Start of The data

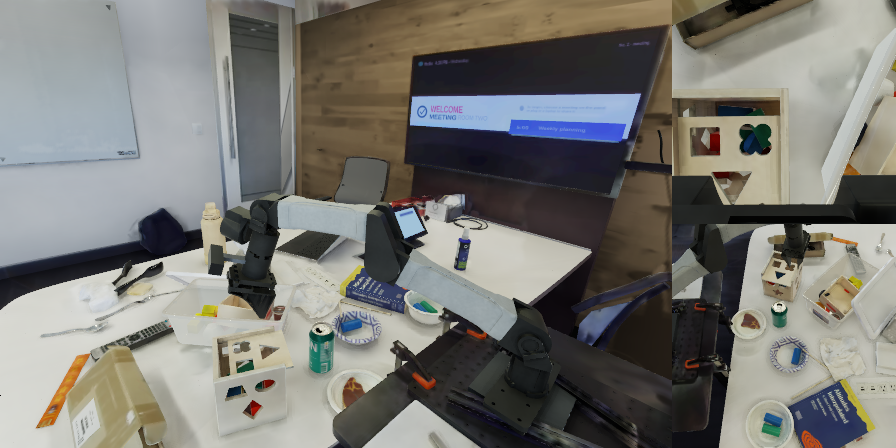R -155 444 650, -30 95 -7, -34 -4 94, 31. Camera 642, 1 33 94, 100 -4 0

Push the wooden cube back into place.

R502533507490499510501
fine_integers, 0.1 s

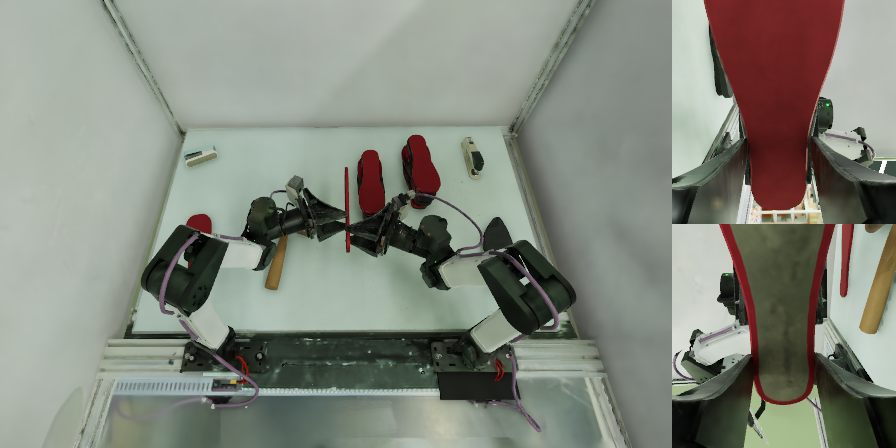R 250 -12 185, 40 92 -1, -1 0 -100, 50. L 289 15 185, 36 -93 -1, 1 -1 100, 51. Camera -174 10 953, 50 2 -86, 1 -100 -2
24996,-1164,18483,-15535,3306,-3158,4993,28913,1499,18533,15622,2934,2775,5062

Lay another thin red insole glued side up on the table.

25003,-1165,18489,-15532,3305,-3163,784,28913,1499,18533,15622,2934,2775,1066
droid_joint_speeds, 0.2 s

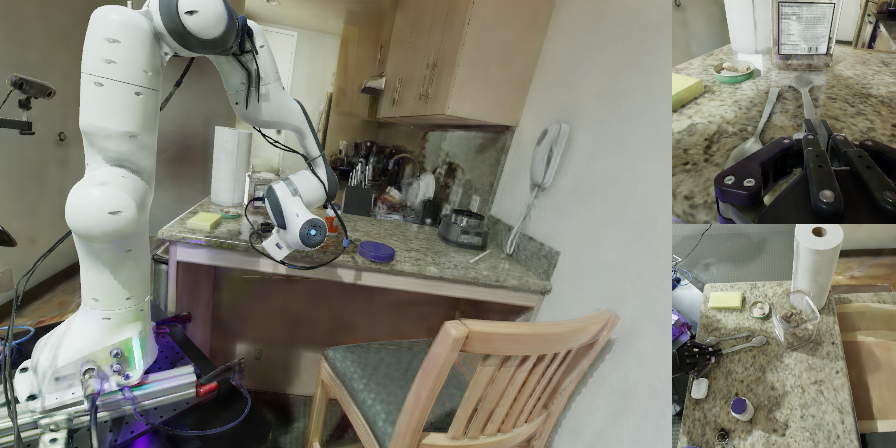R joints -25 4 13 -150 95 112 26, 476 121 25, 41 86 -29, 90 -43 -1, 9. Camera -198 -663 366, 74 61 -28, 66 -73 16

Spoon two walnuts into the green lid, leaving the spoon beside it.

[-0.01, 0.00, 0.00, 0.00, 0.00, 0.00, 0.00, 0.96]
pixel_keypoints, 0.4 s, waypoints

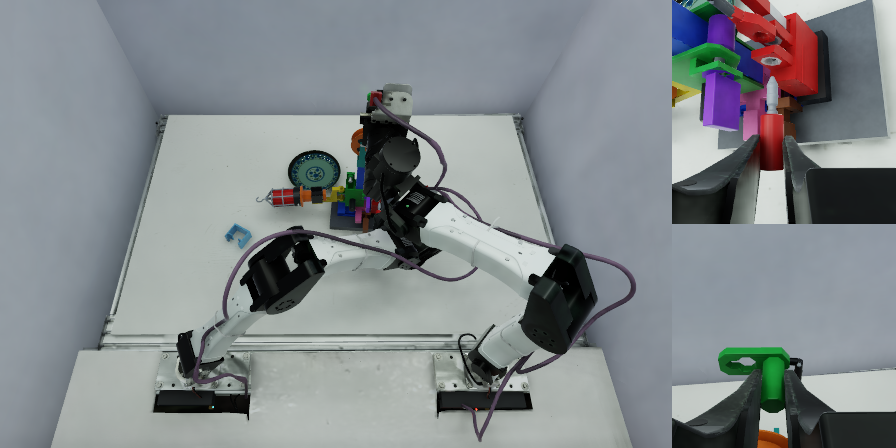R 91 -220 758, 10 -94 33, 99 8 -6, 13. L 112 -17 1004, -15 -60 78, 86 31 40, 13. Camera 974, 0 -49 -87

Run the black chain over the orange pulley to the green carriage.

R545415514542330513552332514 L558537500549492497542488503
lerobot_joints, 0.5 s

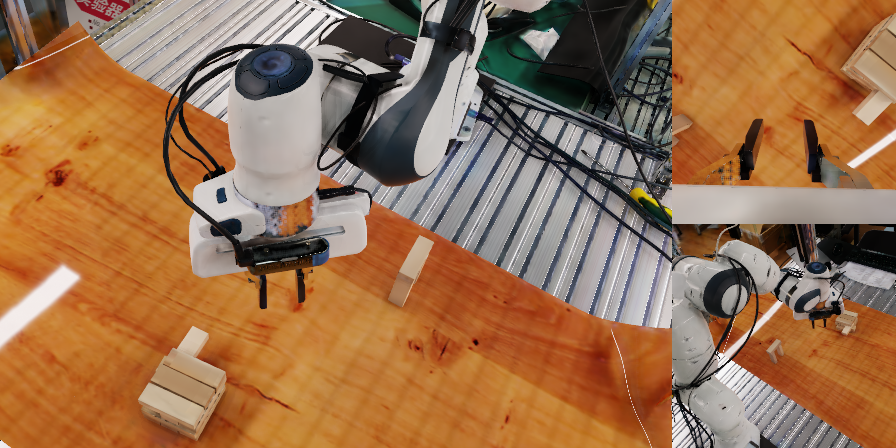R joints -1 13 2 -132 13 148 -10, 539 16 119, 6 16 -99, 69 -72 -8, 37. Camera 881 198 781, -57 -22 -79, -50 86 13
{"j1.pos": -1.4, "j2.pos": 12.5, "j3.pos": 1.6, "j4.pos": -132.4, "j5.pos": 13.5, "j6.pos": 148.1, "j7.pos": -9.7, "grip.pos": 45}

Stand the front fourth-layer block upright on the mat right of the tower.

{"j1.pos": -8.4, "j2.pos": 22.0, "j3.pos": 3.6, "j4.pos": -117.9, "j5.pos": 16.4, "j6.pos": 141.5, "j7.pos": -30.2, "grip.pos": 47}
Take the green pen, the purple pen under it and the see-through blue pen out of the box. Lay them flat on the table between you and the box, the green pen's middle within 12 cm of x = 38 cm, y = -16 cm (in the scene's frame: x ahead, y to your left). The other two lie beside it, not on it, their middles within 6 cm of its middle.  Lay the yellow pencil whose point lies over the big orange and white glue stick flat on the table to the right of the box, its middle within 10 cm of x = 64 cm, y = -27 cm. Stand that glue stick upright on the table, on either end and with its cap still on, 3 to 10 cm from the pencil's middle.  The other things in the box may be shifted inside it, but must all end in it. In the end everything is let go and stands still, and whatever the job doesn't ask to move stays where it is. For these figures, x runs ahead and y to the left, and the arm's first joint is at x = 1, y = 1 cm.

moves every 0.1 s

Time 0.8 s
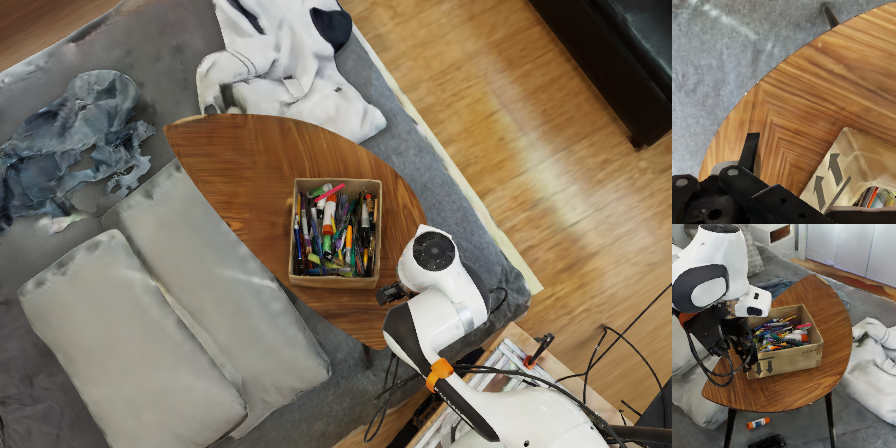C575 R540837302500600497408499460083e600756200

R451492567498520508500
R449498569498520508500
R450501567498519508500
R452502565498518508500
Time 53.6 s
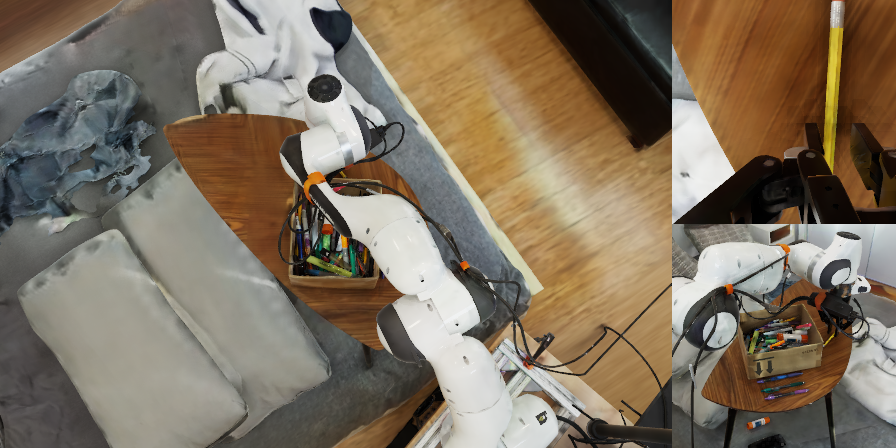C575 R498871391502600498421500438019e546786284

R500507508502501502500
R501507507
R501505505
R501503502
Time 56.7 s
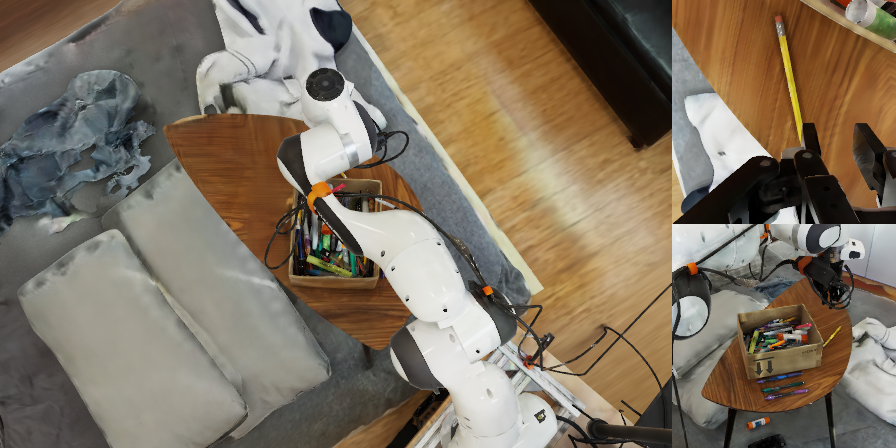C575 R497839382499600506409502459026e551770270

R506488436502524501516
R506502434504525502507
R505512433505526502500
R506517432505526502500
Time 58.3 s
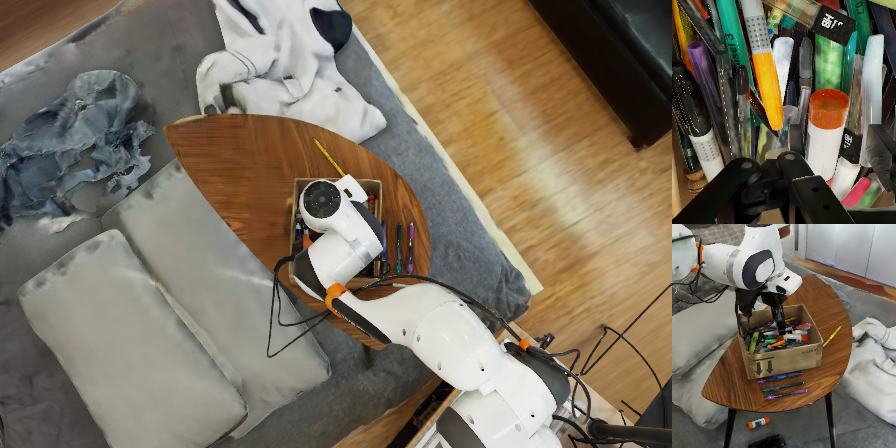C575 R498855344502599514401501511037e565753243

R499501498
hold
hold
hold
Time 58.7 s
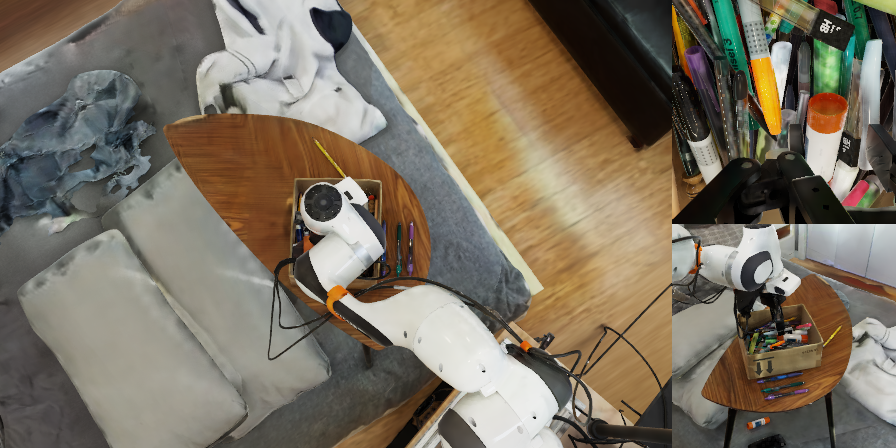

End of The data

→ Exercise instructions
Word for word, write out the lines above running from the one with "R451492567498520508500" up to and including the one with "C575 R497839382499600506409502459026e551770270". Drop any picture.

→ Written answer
R451492567498520508500
R449498569498520508500
R450501567498519508500
R452502565498518508500
Time 53.6 s
C575 R498871391502600498421500438019e546786284

R500507508502501502500
R501507507
R501505505
R501503502
Time 56.7 s
C575 R497839382499600506409502459026e551770270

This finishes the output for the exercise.